How to properly sync products with CSV?

O

Outsider V.2019-12-29 15:00:25

Magento

Outsider V., 2019-12-29 15:00:25

Стади кейс, который мне привели на собесе, и который я провалил, т. к. никогда ни с чем подобным не сталкивался.
Есть файл CSV, с несколькими десятками тысяч продуктов, есть Magento 2 с такого же порядка количеством продуктов в базе.

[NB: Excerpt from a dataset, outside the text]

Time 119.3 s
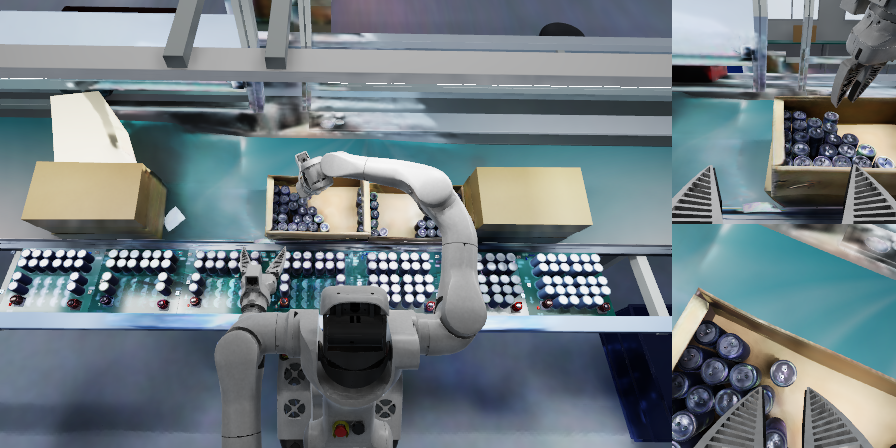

Задача - максимально эффективно, не положив сервак (из-за перегрузки по памяти) и не сломав базу, сделать следующее:
1. Обновить атрибуты продуктов, SKU которых уже есть в базе.
2. Добавить продукты, которых еще нет.
3. Удалить продукты из базы Magento, SKU которых нет в CSV.
Вопрос- каковым будет вцелом алогритм работы кода, который будет это делать. (а делать он это будет по крону скорей всего).
Может есть готовые решения (алгоритмы, подходы, паттерны), о которых я не знаю?
To all my attempts to write an algorithm, there were objections either that php would eat up a lot of memory, or that MySQL would not process such a huge request.

Reply

Answer the question

In order to leave comments, you need to log in

3 answer(s)

L

Lev Zabudkin, 2019-12-29
@zabudkin

Who told you about memory - in the furnace.
1. All handles, or rather requests.
2. Everything.

A

Anton Shamanov, 2019-12-29
@SilenceOfWinter

blog.nagaychenko.com/2010/04/29/%D0%BA%D0%B0%D0%BA... most likely they wanted something like this

D

Dmitry Sviridov, 2019-12-29
@dimuska139

1 and 2. Given that the SKU, as I understand it, is a value that is unique in meaning, a UNIQUE index hangs on it. Thus, you can read the csv file line by line and use on duplicate key update . This will allow you to update attributes or add missing products to the table with just one cycle.
3.To remove products from the Magento database, the SKUs of which are not in the CSV, you need to read the product table in the database in blocks (for example, 100 lines each) and check for the presence of these SKUs in the csv file. If not found, write id to an array. After that, delete all rows by these id's using the sql-operator IN. If there are a lot of IDs in the array, it makes sense to also divide them into blocks so that IN does not have a lot of IDs. This can be optimized if, at steps 1 and 2, write the SKUs read from the SKU file into the php array (even if there are 100k lines, this will not eat up much memory in this case) - then you won’t even need to search in the csv file, it will be enough just check for the presence of the SKU taken from the database in this array.
PSabout 3. Perhaps it would be even more efficient to add a column to the table with goods, in which, at steps 1 and 2 in the same sql query, write (or rewrite the old value) the current date and time for processed records. After that, with just one query to the database, cut out everything that is old from the table (because if the old date and time are recorded, it means that there was no product with this SKU in the csv file, and it can be deleted).